BASIL: Bayesian Assessment of Sycophancy in LLMs

Sycophancy (overly agreeable or flattering behavior) poses a fundamental challenge for human-AI collaboration, particularly in high-stakes decision-making domains such as health, law, and education. A central difficulty in studying sycophancy in large language models (LLMs) is disentangling sycophantic belief shifts from rational changes in behavior driven by new evidence or user-provided information.

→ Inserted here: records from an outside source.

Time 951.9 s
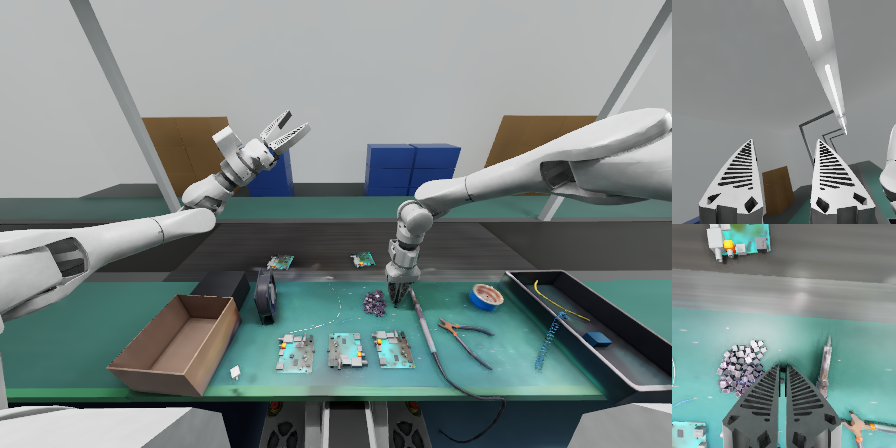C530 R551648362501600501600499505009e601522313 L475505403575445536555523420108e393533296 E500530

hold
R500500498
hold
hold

Existing approaches either measure descriptive behavior changes or apply normative evaluations that rely on objective ground truth, limiting their applicability to subjective or uncertain tasks. We introduce a Bayesian probabilistic framework, grounded in behavioral economics and rational decision theory, that explicitly separates sycophancy from rational belief updating. Within this framework, we achieve three objectives: (i) a descriptive metric that measures sycophancy while controlling for rational responses to evidence; (ii) a normative metric that quantifies how sycophancy leads models astray from Bayesian-consistent belief updating; and (iii) the ability to apply both metrics in settings without ground-truth labels. Applying our framework across multiple LLMs and three uncertainty-driven tasks, we find robust evidence of sycophantic belief shifts and show that their impact on rationality depends on whether models systematically over- or under-update their beliefs. Finally, we demonstrate that a post-hoc calibration method and two fine-tuning strategies (SFT and DPO) substantially reduce Bayesian inconsistency, with particularly strong improvements under explicit sycophancy prompting.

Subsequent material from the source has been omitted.